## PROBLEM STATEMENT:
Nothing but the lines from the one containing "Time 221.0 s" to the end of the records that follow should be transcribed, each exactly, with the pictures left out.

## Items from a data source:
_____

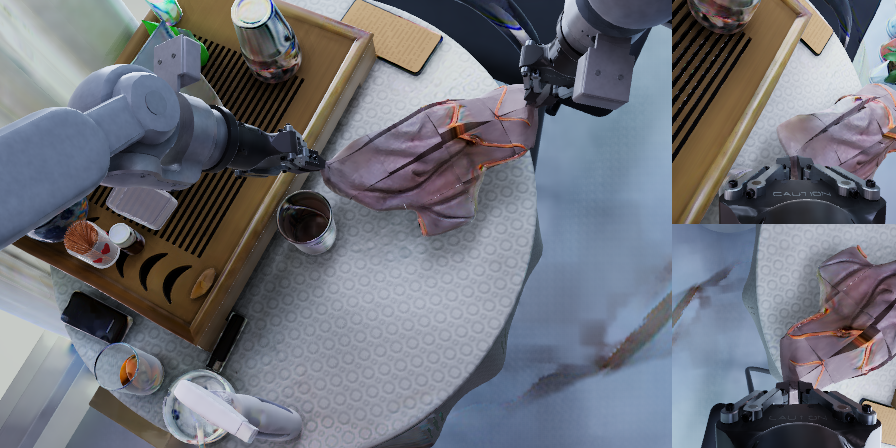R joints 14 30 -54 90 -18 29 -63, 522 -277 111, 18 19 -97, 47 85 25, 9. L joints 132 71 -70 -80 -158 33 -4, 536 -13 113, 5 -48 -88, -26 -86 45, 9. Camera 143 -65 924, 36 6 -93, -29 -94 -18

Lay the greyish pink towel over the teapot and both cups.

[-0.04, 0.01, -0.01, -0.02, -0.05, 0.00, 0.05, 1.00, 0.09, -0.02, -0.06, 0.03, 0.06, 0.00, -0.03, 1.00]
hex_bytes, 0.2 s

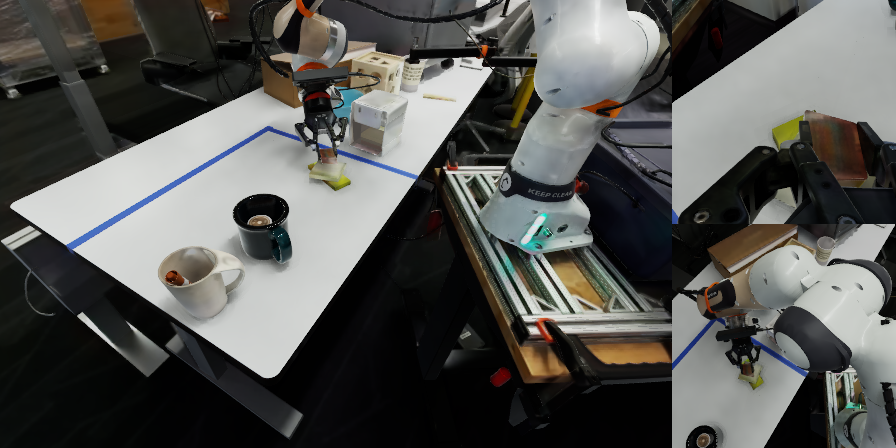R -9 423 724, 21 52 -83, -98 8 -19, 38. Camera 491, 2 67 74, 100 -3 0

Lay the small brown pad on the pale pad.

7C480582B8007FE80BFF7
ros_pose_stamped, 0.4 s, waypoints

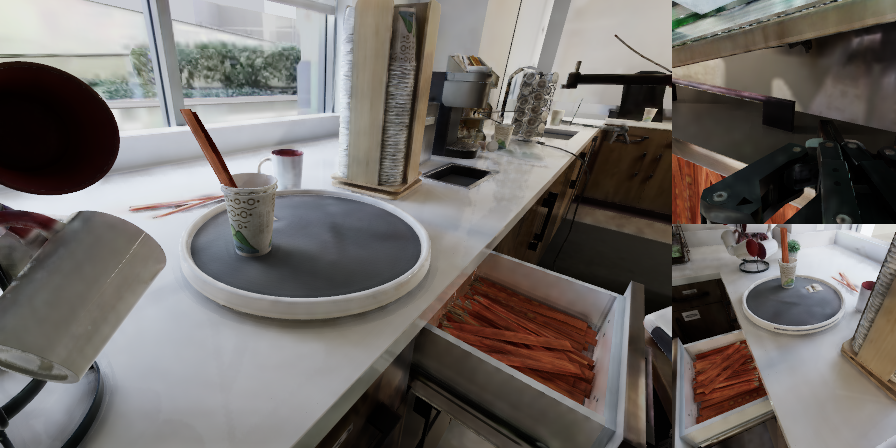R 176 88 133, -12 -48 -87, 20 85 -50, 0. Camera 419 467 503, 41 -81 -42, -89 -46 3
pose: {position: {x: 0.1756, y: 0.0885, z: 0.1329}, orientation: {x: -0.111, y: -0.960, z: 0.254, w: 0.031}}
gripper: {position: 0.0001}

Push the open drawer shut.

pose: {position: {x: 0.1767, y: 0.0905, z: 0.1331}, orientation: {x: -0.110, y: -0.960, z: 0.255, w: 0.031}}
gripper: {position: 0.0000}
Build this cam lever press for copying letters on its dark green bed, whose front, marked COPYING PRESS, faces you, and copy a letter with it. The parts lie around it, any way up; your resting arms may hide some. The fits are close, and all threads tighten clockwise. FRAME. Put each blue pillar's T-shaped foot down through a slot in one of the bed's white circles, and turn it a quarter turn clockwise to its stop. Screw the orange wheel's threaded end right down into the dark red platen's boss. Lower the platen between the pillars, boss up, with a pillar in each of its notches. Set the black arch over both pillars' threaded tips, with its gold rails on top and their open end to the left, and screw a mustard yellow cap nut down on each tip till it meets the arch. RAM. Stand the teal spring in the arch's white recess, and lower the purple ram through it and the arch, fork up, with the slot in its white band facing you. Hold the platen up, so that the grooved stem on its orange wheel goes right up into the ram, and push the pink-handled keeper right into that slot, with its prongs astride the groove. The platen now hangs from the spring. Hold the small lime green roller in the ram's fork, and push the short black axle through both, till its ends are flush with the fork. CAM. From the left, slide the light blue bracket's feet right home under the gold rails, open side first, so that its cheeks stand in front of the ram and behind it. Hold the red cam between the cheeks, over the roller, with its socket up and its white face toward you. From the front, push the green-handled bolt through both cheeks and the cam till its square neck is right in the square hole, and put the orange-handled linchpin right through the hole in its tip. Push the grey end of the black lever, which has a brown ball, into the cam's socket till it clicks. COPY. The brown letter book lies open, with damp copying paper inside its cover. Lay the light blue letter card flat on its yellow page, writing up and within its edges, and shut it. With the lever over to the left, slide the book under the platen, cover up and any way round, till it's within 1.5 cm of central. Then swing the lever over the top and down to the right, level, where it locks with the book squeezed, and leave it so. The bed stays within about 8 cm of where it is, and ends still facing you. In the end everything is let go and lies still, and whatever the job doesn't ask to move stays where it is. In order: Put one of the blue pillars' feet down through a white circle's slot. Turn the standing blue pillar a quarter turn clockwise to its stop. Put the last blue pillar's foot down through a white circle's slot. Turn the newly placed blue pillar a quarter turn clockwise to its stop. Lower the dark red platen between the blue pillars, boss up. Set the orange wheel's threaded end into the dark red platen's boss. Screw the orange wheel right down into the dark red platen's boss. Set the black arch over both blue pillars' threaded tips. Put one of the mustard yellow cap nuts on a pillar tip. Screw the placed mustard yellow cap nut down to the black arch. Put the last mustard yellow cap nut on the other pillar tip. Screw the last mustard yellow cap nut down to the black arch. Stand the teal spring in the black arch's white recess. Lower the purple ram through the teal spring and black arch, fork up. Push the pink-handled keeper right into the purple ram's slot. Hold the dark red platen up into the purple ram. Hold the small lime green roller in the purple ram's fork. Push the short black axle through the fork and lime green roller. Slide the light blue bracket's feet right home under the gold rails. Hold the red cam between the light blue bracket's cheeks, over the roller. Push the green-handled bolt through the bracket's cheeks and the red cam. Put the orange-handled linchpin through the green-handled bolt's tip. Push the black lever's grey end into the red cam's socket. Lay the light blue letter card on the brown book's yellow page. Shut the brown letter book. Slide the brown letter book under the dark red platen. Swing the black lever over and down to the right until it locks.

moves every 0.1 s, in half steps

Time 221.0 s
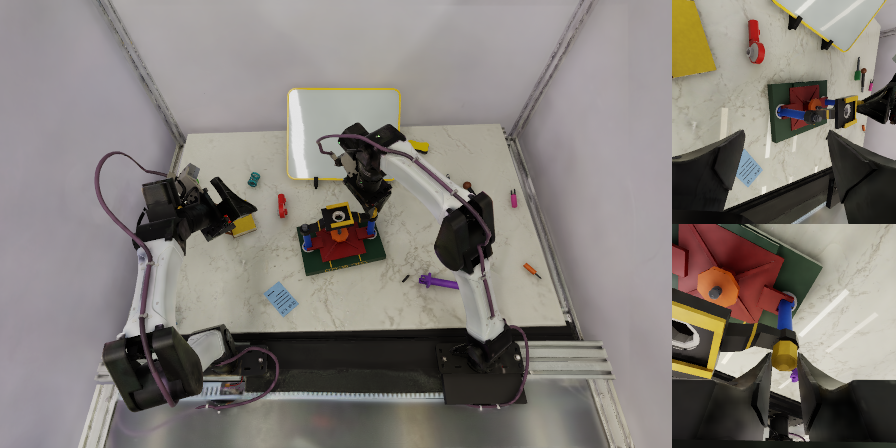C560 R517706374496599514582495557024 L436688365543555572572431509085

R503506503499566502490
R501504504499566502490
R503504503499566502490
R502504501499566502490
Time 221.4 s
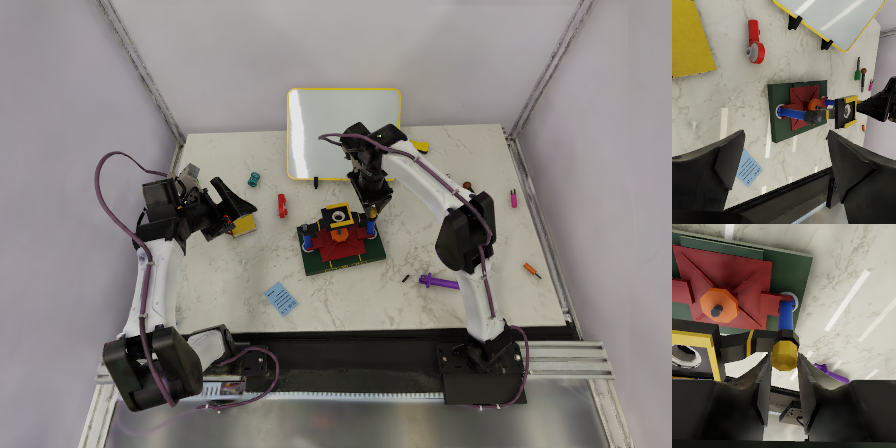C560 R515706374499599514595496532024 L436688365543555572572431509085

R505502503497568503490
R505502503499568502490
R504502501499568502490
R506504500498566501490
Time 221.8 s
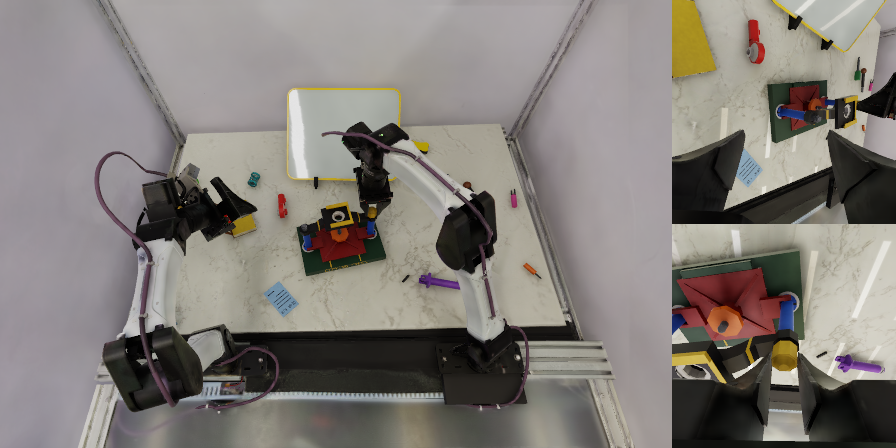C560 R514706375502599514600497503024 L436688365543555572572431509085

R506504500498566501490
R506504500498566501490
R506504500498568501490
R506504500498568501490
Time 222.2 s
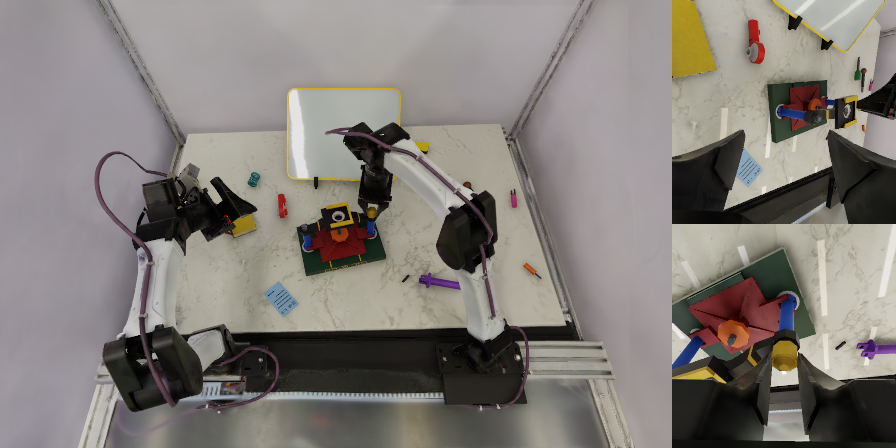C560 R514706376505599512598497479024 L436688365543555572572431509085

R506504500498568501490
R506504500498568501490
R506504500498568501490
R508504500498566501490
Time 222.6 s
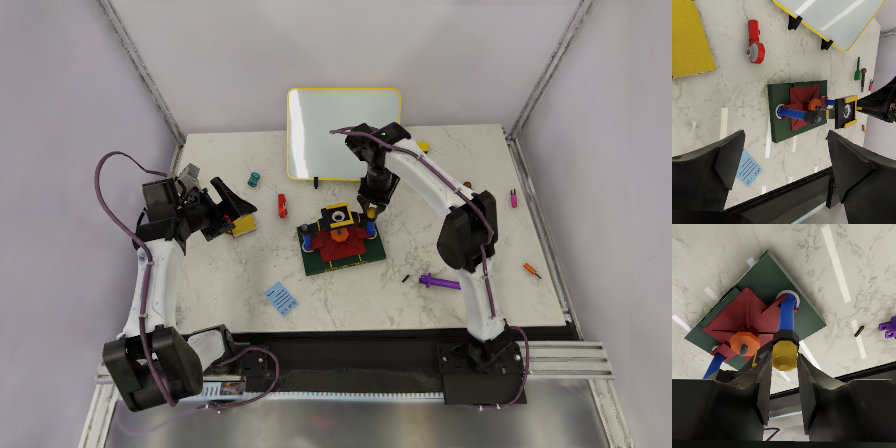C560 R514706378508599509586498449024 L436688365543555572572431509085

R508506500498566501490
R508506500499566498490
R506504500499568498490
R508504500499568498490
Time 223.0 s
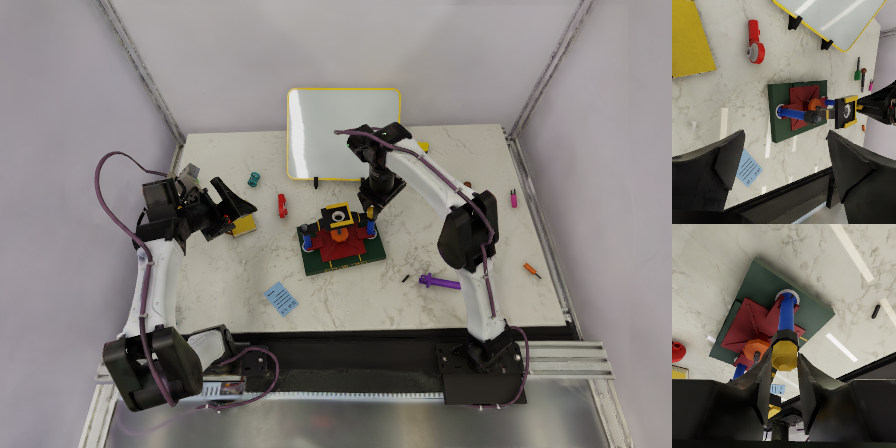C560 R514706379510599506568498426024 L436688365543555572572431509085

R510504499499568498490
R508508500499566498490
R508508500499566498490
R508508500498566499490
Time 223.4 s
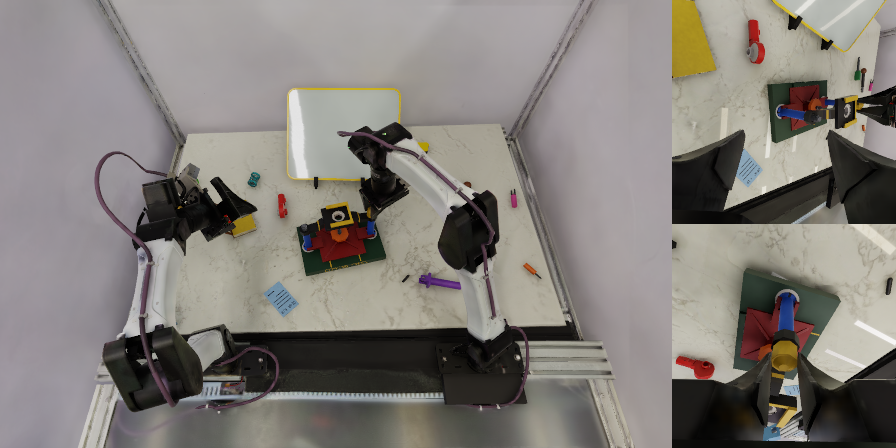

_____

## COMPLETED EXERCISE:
Time 221.0 s
C560 R517706374496599514582495557024 L436688365543555572572431509085

R503506503499566502490
R501504504499566502490
R503504503499566502490
R502504501499566502490
Time 221.4 s
C560 R515706374499599514595496532024 L436688365543555572572431509085

R505502503497568503490
R505502503499568502490
R504502501499568502490
R506504500498566501490
Time 221.8 s
C560 R514706375502599514600497503024 L436688365543555572572431509085

R506504500498566501490
R506504500498566501490
R506504500498568501490
R506504500498568501490
Time 222.2 s
C560 R514706376505599512598497479024 L436688365543555572572431509085

R506504500498568501490
R506504500498568501490
R506504500498568501490
R508504500498566501490
Time 222.6 s
C560 R514706378508599509586498449024 L436688365543555572572431509085

R508506500498566501490
R508506500499566498490
R506504500499568498490
R508504500499568498490
Time 223.0 s
C560 R514706379510599506568498426024 L436688365543555572572431509085

R510504499499568498490
R508508500499566498490
R508508500499566498490
R508508500498566499490
Time 223.4 s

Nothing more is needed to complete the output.